もちろん、今回のサブプライム危機は、システミックリスクの領域で、いわばrisk想定可能と思っていた世界に、uncertaintyが潜んでいたということだから、もちろん二律背反のように捉えることはできないのだけれど。

それでも、実感としては、riskとして評定可能な、フロンティアが消失した感は拭えない。最近、提唱されるビジネスモデルにしても既視感を伴うものが多いからだ。
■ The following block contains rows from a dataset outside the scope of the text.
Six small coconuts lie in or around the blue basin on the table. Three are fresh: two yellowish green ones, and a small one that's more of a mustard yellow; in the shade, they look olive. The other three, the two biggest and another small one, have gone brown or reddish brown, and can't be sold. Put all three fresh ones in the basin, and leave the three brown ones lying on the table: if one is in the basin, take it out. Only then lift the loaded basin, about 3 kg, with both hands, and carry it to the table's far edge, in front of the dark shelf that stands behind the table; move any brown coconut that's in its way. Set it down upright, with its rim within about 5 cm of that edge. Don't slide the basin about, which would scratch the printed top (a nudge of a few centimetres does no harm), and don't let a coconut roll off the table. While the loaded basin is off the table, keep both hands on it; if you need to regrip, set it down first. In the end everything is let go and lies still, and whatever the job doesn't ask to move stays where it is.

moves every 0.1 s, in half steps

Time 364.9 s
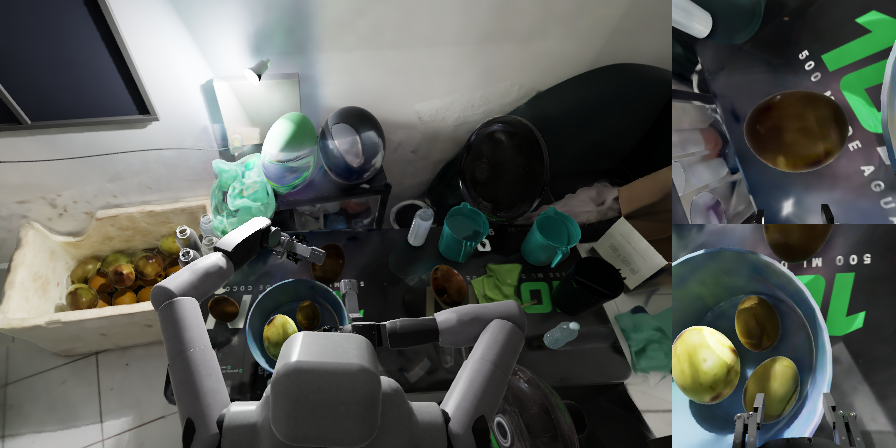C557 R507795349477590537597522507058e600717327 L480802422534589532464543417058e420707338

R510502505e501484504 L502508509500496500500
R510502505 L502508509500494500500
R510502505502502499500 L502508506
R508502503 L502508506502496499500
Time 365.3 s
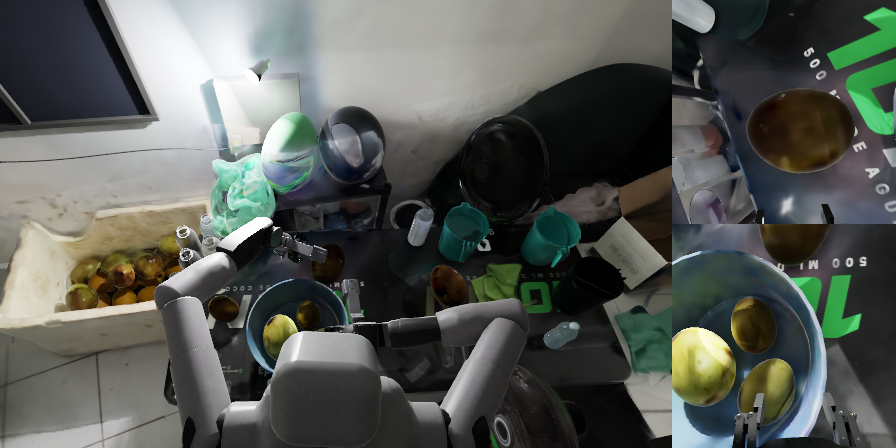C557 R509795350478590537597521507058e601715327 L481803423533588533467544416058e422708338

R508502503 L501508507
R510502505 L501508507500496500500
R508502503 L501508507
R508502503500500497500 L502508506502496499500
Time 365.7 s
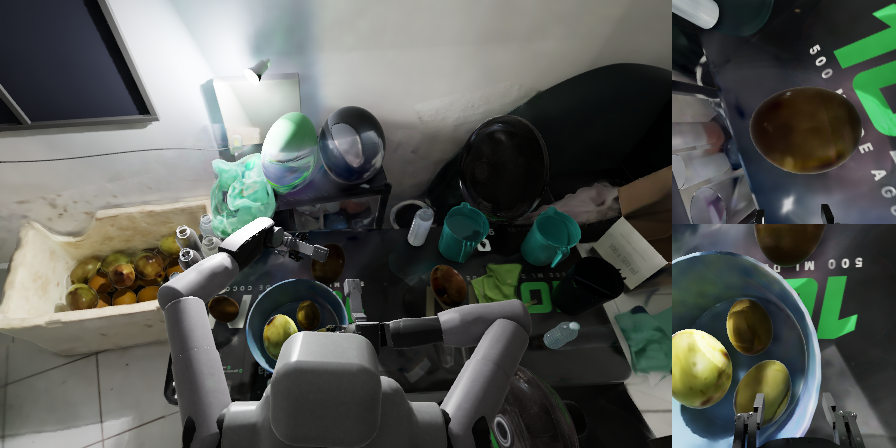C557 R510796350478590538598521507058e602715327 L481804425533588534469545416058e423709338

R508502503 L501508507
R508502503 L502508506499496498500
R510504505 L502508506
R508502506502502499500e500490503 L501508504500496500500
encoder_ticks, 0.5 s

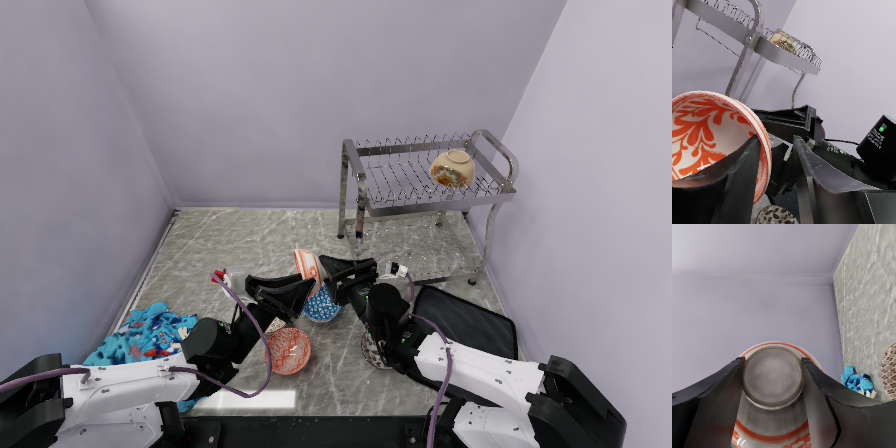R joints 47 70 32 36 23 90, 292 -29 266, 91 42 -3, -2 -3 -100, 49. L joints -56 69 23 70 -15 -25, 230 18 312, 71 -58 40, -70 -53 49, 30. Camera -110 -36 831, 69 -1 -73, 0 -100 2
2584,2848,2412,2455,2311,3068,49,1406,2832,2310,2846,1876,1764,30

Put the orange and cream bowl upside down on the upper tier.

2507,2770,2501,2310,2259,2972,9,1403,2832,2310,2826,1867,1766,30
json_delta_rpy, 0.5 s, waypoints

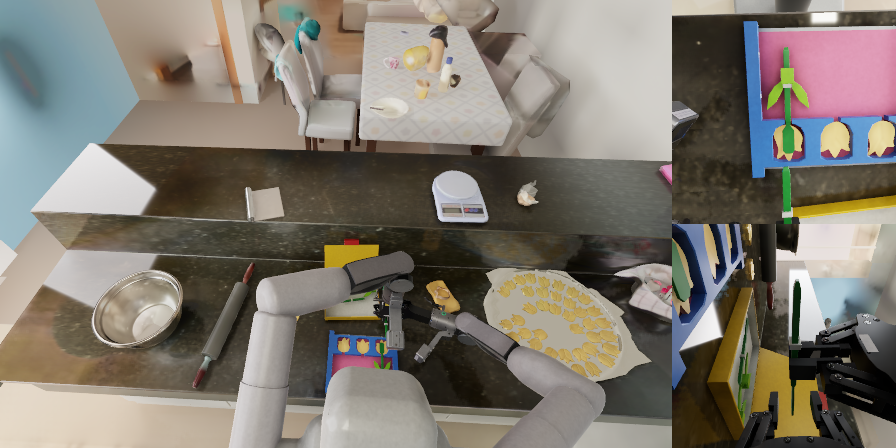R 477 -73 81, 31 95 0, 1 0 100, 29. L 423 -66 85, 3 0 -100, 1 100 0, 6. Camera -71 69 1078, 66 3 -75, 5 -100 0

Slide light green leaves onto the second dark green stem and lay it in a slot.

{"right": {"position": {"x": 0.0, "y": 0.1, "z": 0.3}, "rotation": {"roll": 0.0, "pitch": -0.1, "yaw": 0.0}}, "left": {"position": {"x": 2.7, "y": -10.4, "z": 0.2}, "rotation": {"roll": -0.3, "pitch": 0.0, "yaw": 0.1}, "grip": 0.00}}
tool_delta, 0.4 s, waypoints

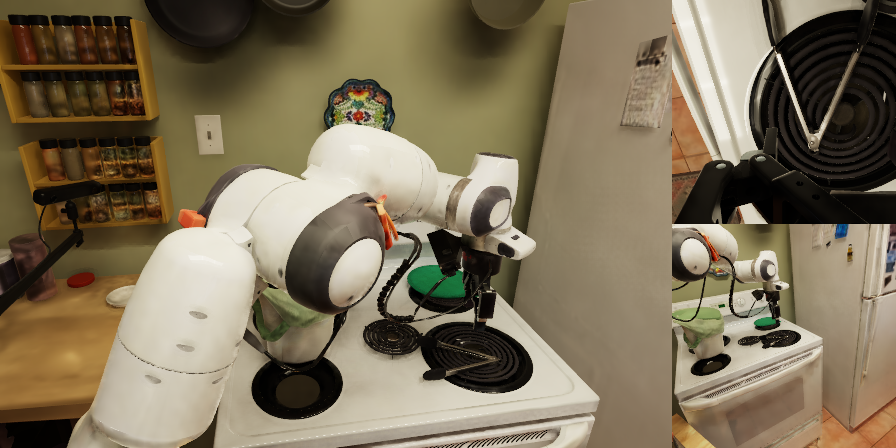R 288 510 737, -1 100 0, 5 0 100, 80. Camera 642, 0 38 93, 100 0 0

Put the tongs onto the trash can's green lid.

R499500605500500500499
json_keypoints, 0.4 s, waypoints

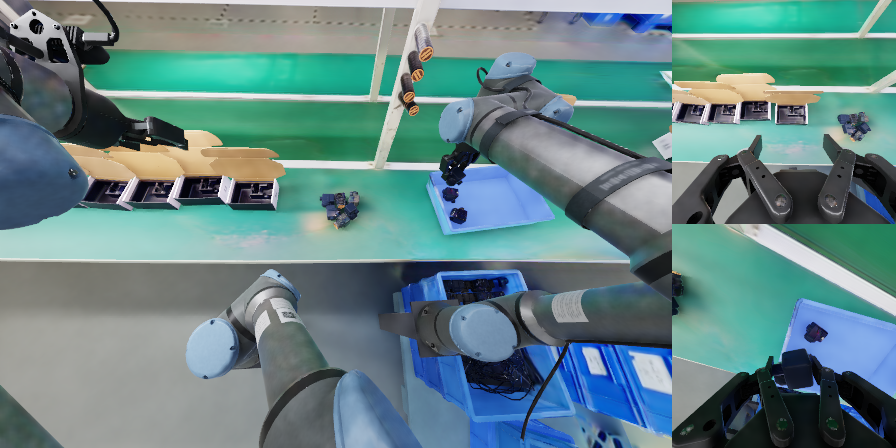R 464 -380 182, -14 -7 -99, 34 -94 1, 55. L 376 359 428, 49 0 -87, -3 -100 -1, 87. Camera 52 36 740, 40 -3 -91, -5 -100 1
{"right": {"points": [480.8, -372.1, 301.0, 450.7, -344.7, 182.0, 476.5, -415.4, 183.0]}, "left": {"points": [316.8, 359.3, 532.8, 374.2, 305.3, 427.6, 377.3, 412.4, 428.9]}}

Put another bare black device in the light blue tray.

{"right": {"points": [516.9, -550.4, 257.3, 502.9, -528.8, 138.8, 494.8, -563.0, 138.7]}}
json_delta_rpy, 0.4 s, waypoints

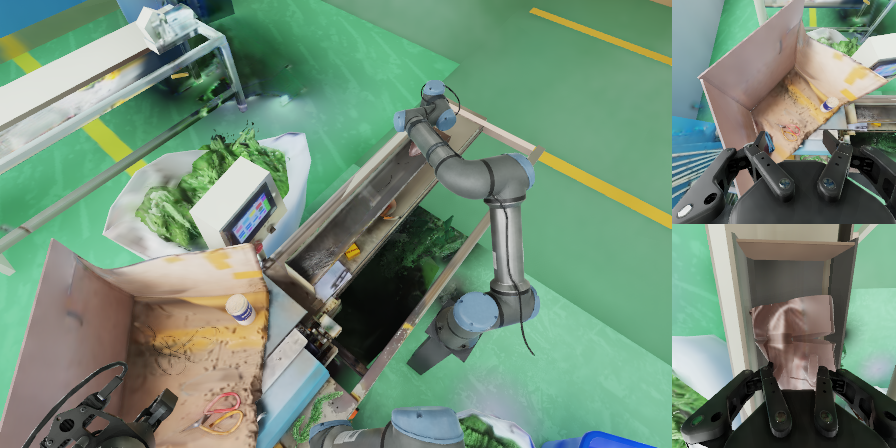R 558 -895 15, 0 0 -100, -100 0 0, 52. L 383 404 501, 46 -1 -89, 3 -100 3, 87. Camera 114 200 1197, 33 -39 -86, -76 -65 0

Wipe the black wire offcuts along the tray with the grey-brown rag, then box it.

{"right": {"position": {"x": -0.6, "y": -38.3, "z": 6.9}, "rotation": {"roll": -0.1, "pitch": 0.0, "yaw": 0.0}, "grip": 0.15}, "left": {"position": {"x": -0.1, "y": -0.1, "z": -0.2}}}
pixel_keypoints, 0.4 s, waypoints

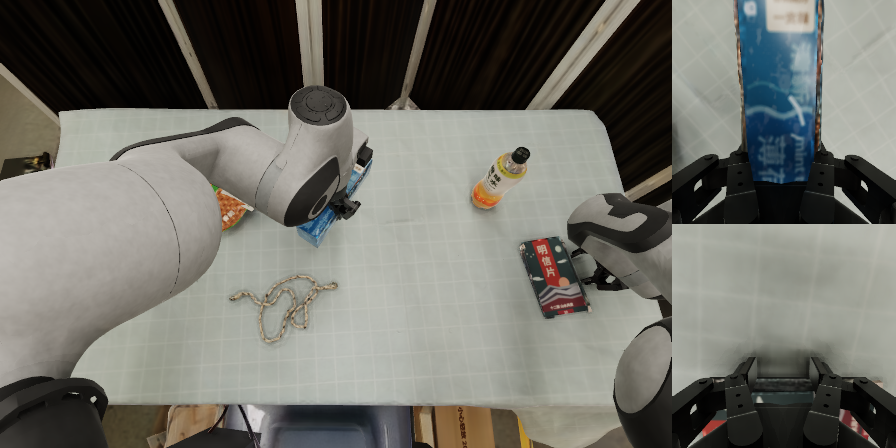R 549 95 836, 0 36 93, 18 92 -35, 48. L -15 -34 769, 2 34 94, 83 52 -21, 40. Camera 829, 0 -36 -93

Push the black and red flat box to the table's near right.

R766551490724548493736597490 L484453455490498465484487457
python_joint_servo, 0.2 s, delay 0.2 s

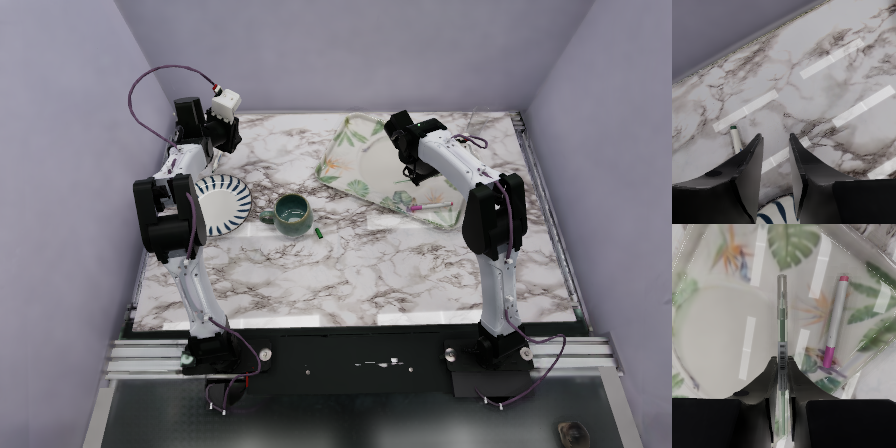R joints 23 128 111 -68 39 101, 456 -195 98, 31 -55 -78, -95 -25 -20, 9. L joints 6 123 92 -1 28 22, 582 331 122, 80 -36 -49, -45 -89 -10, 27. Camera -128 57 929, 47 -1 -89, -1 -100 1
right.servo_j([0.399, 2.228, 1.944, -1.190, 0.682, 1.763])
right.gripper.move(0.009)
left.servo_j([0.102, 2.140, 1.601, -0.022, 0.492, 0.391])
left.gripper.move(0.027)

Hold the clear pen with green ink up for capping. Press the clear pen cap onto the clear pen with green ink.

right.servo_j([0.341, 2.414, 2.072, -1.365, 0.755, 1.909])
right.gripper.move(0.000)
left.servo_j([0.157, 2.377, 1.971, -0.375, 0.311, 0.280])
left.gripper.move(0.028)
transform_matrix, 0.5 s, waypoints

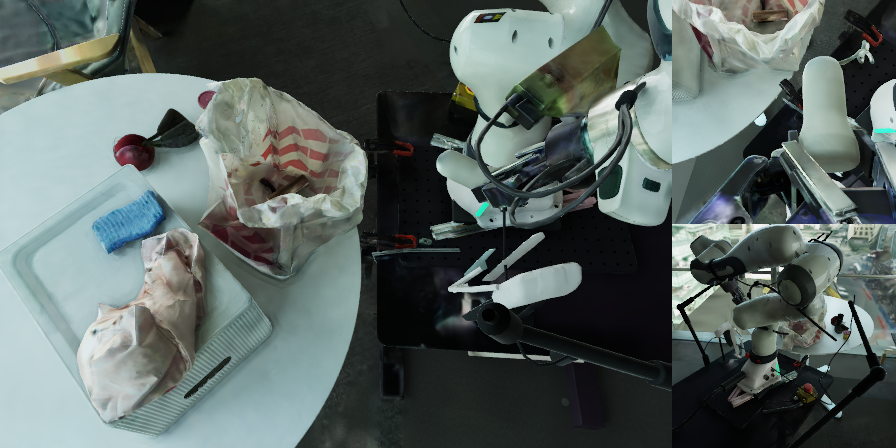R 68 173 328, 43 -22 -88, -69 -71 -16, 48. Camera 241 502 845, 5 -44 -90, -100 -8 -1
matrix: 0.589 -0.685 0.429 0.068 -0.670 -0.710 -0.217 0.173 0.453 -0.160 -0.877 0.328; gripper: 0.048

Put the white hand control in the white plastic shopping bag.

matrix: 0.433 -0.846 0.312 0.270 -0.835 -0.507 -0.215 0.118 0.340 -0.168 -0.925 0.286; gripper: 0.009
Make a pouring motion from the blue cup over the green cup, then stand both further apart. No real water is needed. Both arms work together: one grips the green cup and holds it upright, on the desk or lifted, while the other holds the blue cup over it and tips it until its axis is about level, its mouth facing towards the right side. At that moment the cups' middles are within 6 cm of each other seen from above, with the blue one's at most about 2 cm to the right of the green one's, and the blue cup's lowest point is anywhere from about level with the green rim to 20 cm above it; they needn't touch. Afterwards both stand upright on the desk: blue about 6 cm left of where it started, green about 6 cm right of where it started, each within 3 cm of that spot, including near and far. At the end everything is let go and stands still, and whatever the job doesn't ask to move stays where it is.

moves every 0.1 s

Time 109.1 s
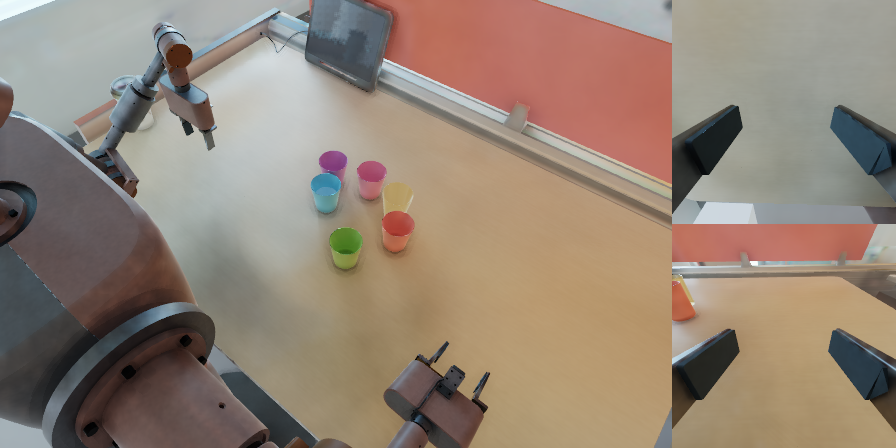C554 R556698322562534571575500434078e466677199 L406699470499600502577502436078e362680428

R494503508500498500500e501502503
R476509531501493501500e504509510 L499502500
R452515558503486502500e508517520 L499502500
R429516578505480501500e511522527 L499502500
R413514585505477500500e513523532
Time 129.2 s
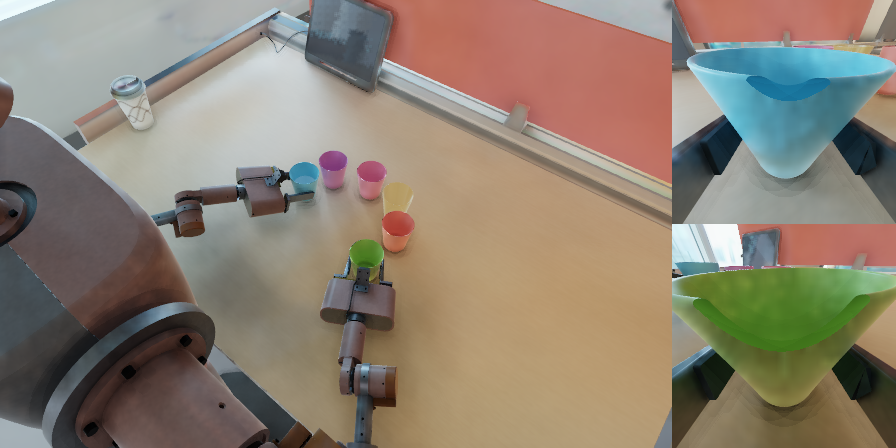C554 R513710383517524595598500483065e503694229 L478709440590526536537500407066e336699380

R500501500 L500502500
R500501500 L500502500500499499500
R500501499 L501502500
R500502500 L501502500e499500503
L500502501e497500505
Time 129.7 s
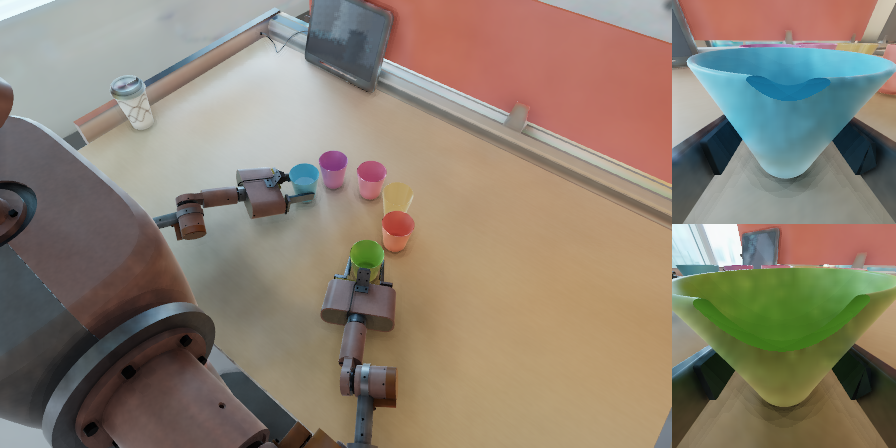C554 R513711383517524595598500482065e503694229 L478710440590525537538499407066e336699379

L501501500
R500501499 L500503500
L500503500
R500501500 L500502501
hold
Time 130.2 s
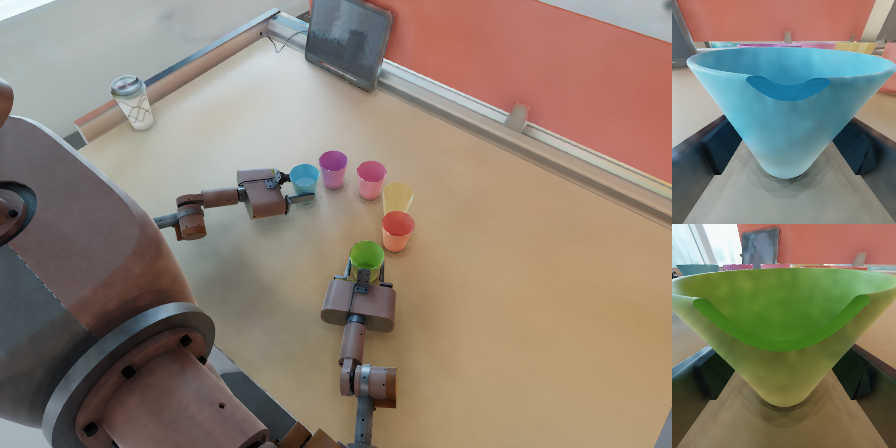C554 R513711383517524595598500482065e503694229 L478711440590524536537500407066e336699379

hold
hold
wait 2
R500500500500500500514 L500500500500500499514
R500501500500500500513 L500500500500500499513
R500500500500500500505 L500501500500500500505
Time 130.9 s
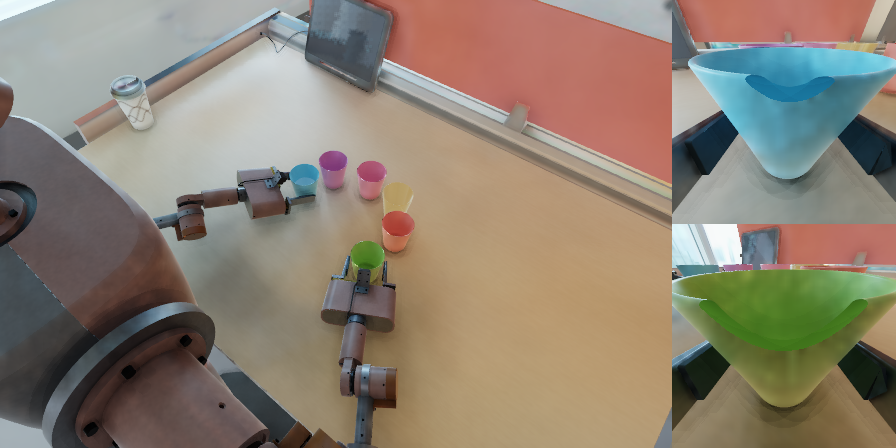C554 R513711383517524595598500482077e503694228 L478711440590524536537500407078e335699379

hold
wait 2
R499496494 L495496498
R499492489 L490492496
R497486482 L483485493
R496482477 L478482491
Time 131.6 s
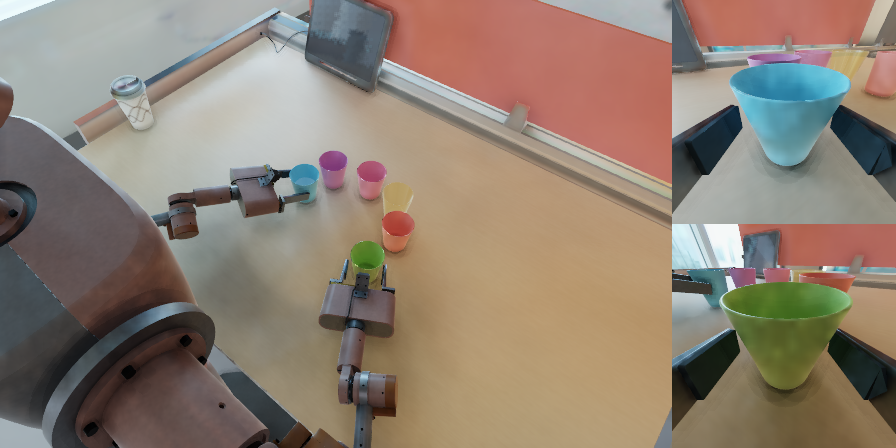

たとえば、cloud computing。これはコンセプト自体は、創業時のSUNが提唱していた“network is computer.”が、現実化しているに過ぎないと感じる。それを誰がどこでどのような機器を通じて提供するか、というのは、実装における仕様の決定と大差ない。thin clientやdumb computerもその変奏にすぎない。

たとえば、i-PhoneやG-Phoneのようなモバイル・ガジェット。あるいは、ユビキタス・コンピューティング。そこで実現されるサービスは、一昔前、MITのネグロポンテがまとめ上げたサービスの現実化であったりする。

*

ITやデジタルがこういう既視感で溢れていることに比べれば、今、オバマが注力している、エネルギーやヘルスケアの世界には、フロンティアが存在する。いや、むしろ、「フロンティア」は見果てぬ世界であるがゆえに人々の夢や欲を喚起するのだと考えれば、オバマたちは、既にある程度まで先が見えたデジタルやITに代わって、エネルギーやヘルスケアの世界で、「フロンティア」の神話を創ろうとしていると解釈する方が適切なのだろう。ちょうど、ゴアが「情報スーパーハイウェイ」を提唱することで、当時のカリフォルニアのハッカーたちがサイバースペースにフロンティアを見いだしたように。

人々を動かすには、一定の「夢」や「神話」が必要になる。
もっともこれを「踊らされる」と取るか、「波に乗る」と取るかは、私たちに委ねられるのだけれど。